INVESTMENT SUB-ADVISORY AGREEMENT
between
BOSTON MANAGEMENT AND RESEARCH
and
XXXXX XXXXX ADVISERS INTERNATIONAL LTD.
for
XXXXX XXXXX GLOBAL SMALL-CAP FUND
AGREEMENT made this 1st day of November, 2017, between
Boston Management and Research, a Massachusetts business trust
(the "Adviser"), and Xxxxx Xxxxx Advisers International Ltd., a private
limited company incorporated in England and Wales (the "Sub-
Adviser").
WHEREAS, the Adviser has entered into an Investment
Advisory and Administrative Agreement (the "Advisory Agreement")

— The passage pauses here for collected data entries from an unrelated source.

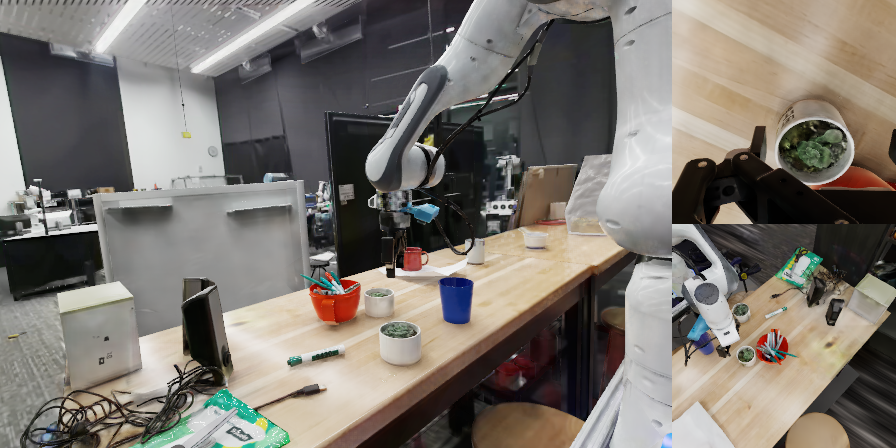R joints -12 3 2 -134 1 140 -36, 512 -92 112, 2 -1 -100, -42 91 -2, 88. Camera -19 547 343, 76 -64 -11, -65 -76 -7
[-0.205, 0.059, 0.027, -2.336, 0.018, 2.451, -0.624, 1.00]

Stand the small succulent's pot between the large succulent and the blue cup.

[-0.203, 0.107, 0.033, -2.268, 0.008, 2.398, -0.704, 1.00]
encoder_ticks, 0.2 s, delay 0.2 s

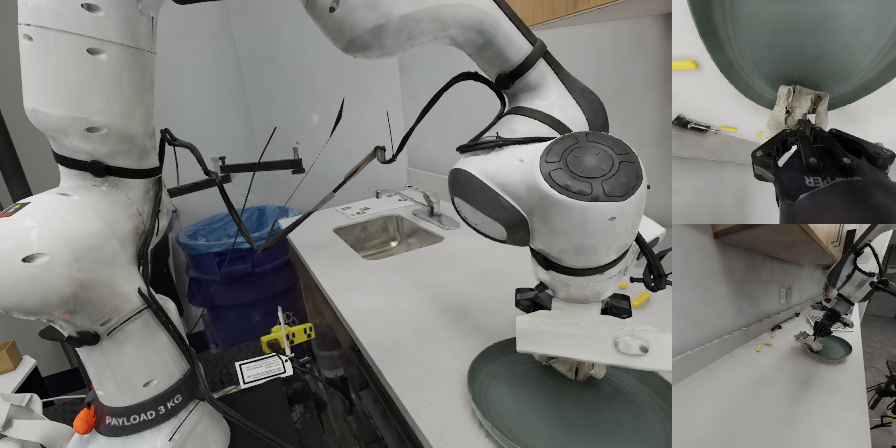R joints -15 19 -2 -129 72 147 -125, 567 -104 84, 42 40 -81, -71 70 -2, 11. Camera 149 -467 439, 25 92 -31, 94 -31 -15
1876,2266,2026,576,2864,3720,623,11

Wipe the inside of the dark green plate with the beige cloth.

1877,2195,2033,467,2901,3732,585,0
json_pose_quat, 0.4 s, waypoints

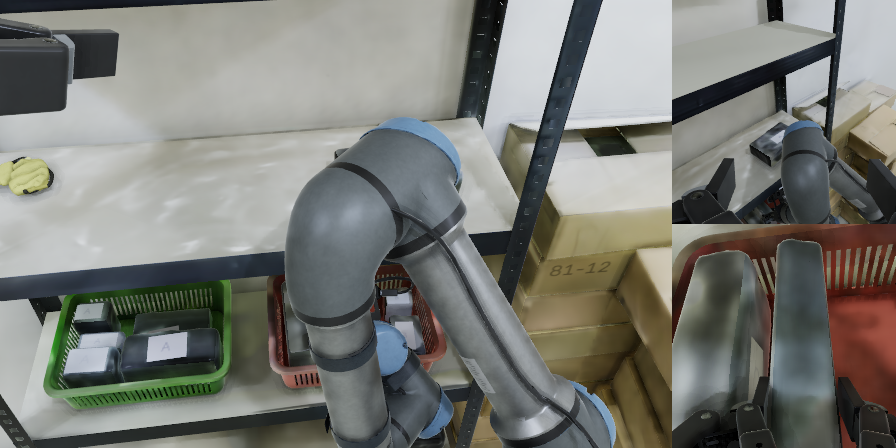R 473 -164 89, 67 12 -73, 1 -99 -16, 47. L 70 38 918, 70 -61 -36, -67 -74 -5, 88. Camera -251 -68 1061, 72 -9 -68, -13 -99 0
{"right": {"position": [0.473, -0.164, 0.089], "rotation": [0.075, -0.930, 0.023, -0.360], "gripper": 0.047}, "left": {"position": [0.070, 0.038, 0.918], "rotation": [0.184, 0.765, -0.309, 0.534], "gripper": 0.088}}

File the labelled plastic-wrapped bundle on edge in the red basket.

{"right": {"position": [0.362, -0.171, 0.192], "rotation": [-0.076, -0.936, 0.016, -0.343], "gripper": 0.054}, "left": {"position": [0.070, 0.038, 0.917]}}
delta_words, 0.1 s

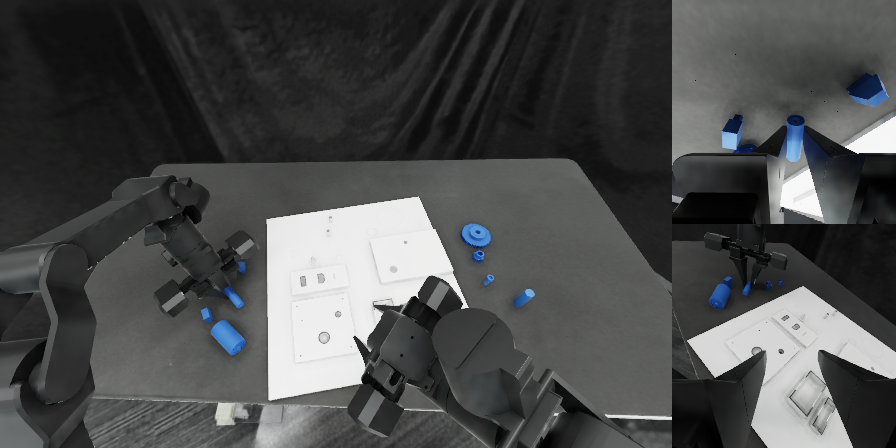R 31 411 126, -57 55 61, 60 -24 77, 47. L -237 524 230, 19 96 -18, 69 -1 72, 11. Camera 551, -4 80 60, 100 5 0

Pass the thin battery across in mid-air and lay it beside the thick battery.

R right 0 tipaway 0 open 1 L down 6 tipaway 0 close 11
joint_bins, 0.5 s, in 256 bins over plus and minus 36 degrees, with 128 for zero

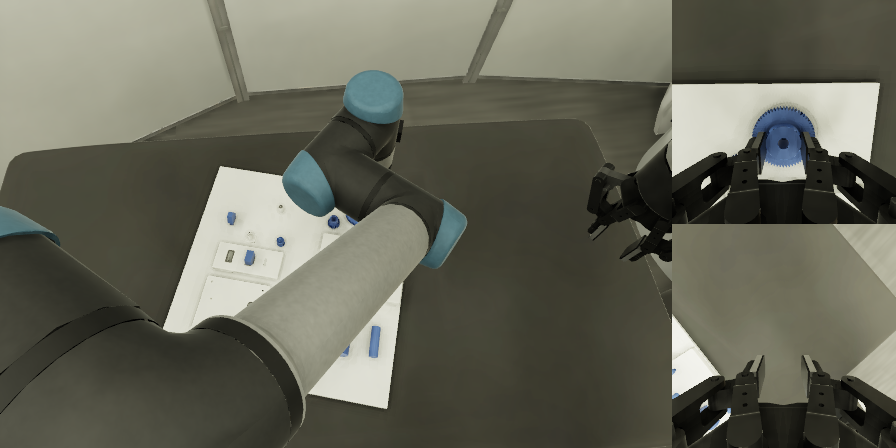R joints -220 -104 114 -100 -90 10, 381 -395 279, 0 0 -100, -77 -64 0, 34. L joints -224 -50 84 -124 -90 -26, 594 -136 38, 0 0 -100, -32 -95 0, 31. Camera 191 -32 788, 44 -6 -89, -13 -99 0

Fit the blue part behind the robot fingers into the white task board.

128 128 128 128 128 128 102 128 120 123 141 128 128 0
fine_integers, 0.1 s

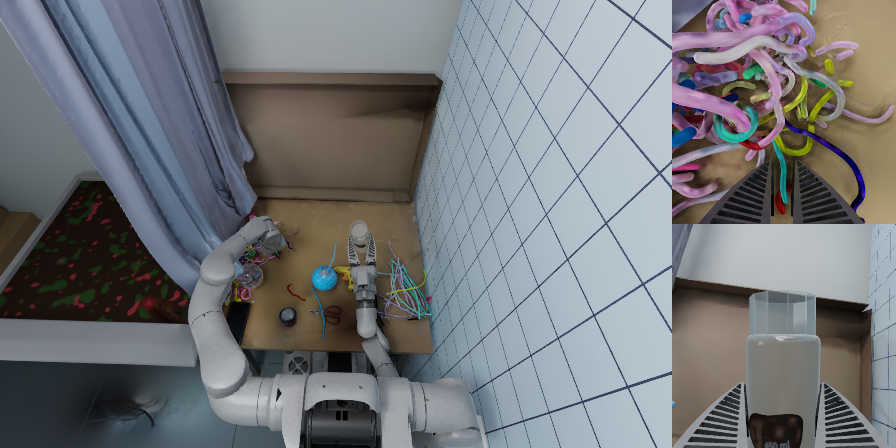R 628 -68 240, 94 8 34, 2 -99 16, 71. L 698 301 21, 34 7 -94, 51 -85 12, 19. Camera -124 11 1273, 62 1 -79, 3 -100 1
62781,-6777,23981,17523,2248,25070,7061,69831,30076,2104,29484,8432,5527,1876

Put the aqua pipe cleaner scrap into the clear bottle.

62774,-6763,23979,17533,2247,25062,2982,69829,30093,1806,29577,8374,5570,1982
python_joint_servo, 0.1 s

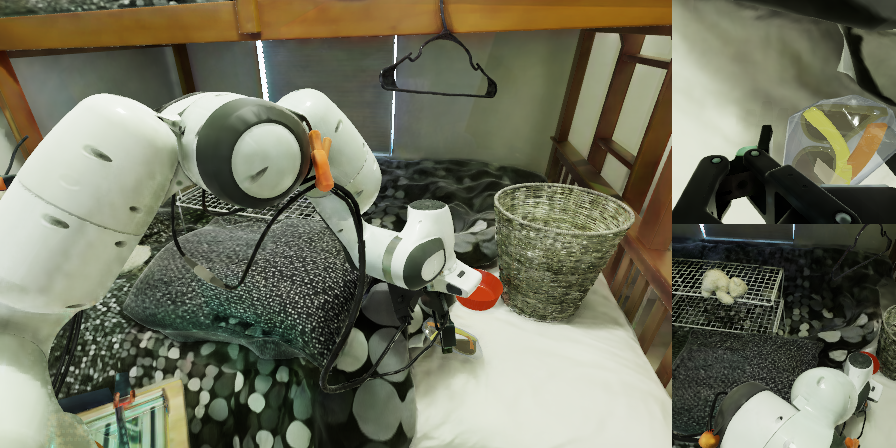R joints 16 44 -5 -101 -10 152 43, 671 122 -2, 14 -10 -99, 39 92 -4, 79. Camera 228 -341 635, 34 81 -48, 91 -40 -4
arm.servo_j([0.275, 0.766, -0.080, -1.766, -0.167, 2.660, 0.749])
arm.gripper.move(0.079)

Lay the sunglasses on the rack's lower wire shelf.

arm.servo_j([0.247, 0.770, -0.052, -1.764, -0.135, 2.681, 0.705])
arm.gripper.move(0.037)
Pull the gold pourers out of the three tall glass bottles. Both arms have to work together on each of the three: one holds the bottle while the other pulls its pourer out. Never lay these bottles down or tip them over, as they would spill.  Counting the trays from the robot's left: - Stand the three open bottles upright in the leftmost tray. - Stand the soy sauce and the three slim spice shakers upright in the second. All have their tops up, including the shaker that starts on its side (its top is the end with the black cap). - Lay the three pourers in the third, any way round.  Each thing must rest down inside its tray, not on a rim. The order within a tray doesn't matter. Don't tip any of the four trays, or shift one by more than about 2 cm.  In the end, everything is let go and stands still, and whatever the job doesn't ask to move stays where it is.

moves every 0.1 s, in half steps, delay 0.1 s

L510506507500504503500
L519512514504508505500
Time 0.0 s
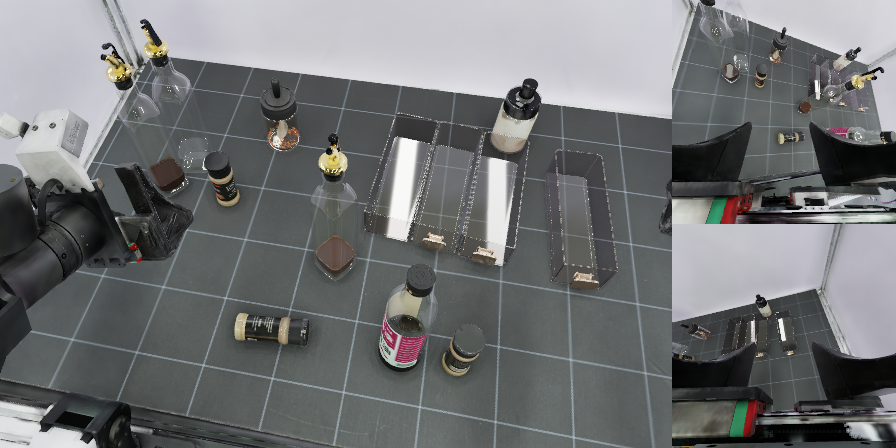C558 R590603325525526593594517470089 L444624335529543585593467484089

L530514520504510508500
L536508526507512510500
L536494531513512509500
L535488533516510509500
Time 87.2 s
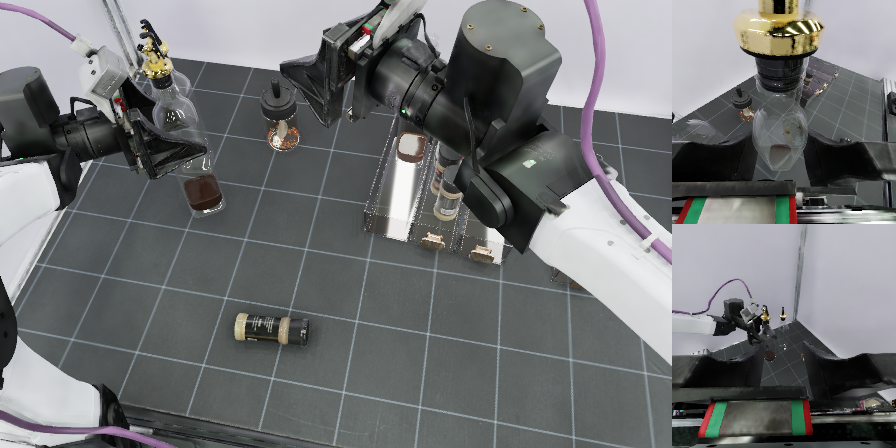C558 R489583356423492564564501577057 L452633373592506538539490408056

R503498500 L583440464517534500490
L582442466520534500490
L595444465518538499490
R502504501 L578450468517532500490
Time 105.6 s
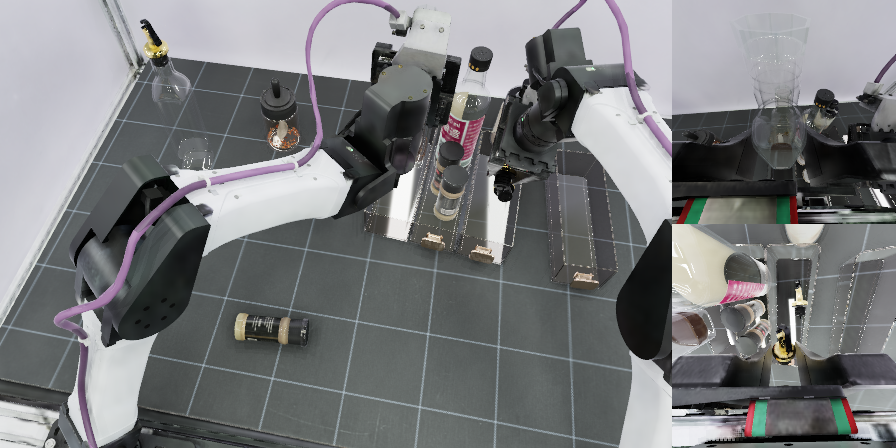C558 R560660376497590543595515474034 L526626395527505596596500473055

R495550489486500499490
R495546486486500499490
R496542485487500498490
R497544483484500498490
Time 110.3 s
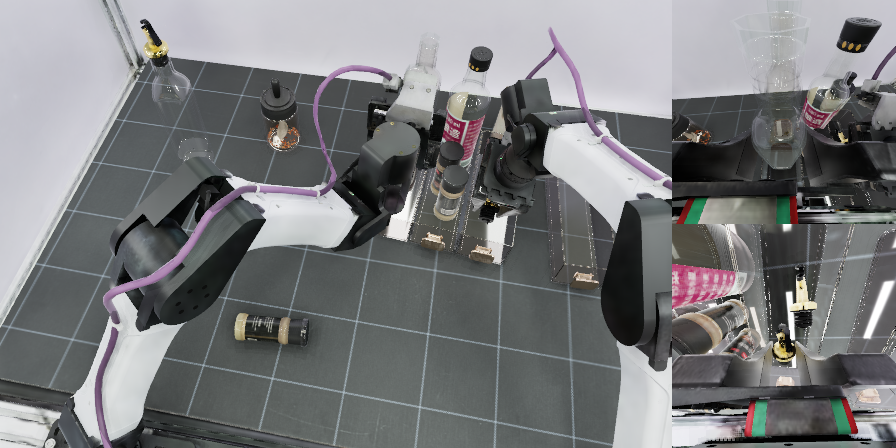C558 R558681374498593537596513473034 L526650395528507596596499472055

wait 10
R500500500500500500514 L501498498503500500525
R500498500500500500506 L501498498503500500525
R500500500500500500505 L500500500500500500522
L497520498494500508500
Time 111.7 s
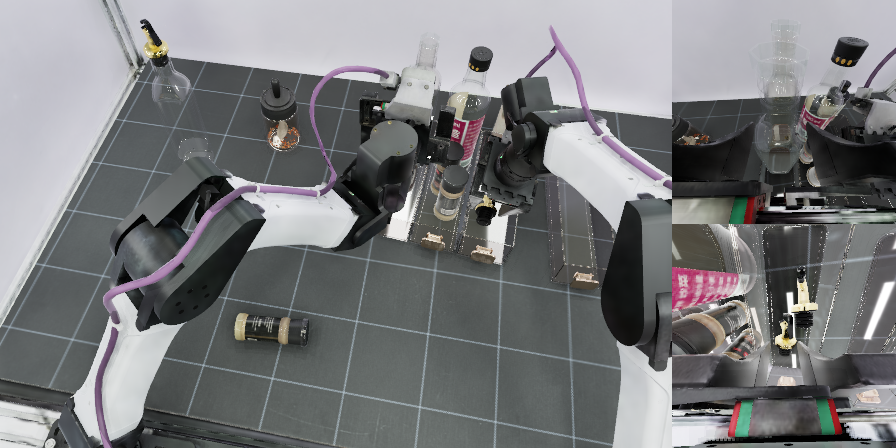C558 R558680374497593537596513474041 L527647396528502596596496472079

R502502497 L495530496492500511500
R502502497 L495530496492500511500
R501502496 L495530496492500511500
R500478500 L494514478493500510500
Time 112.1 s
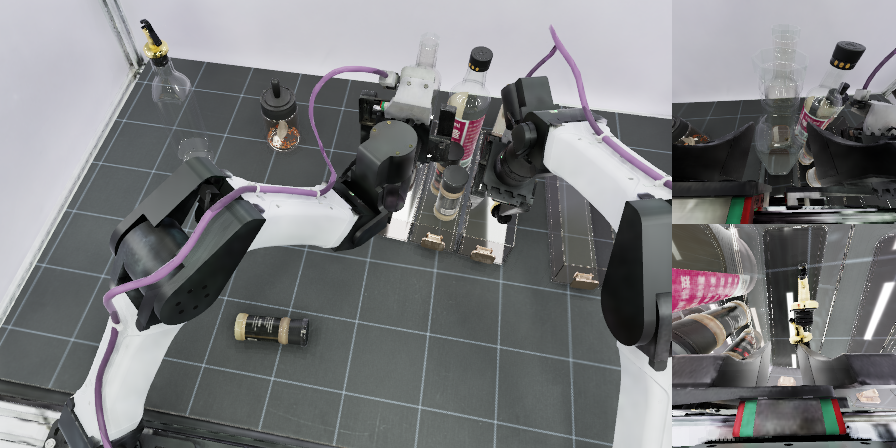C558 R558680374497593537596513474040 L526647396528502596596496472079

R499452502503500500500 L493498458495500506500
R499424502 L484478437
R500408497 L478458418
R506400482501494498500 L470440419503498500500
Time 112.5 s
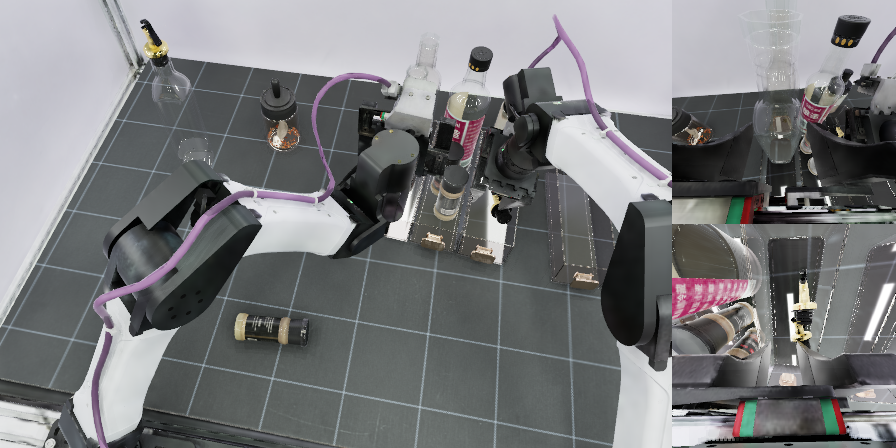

with Xxxxx Xxxxx Special Investment Trust, a Massachusetts business
trust (the "Trust") on behalf of Xxxxx Xxxxx Global Small-Cap Fund
(the "Fund"), relating to the provision of portfolio management
services to the Fund; and
WHEREAS, the Advisory Agreement provides that the Adviser
may delegate any or all of its portfolio management responsibilities
under the Advisory Agreement to one or more sub-investment
advisers; and
WHEREAS, the Adviser and the Trustees of the Trust desire
to retain the Sub-Adviser to render portfolio management services to
the Fund in the manner and on the terms set forth in this Agreement;
NOW THEREFORE, in consideration of the mutual covenants
and agreements set forth herein, the Adviser and the Sub-Adviser
agree as follows:
1. Duties of the Sub-Adviser. The Adviser hereby
employs the Sub-Adviser to act as investment adviser for and to
manage the investment and reinvestment of the assets of the Fund
and to administer its investment affairs, subject to the supervision of
the Adviser and the Trustees of the Trust, for the period and on the
terms set forth in this Agreement.
(a) The Sub-Adviser hereby accepts such employment
and undertakes to afford to the Fund the advice and assistance of the
Sub-Adviser's organization in the choice of investments and in the
purchase and sale of securities for the Fund and to furnish, for the use
of the Fund, office space and all necessary office facilities, equipment
and personnel for servicing the investments of the Fund and for
administering its investment affairs and to pay the salaries and fees of
all officers and Trustees of the Trust who are members of the Sub-
Adviser's organization and all personnel of the Sub-Adviser performing
services relating to research and investment activities. The Sub-
Adviser shall for all purposes herein be deemed to be an independent
contractor and shall, except as otherwise expressly provided or
authorized, have no authority to act for or represent the Adviser or the
Fund in any way or otherwise be deemed an agent of the Adviser or
the Fund.
(b) The Sub-Adviser shall provide the Fund with such
investment management and supervision as the Fund may, from time
to time, consider necessary for the proper supervision of the Fund. As
investment adviser to the Fund, the Sub-Adviser shall furnish
continuously an investment program and shall determine, from time to
time, what securities and other investments shall be acquired, disposed
of or exchanged and what portion of the Fund's assets shall be held
uninvested, subject always to the applicable restrictions of the Trust's
Declaration of Trust, By-Laws and Registration Statement under the
Investment Company Act of 1940, all as from time to time amended.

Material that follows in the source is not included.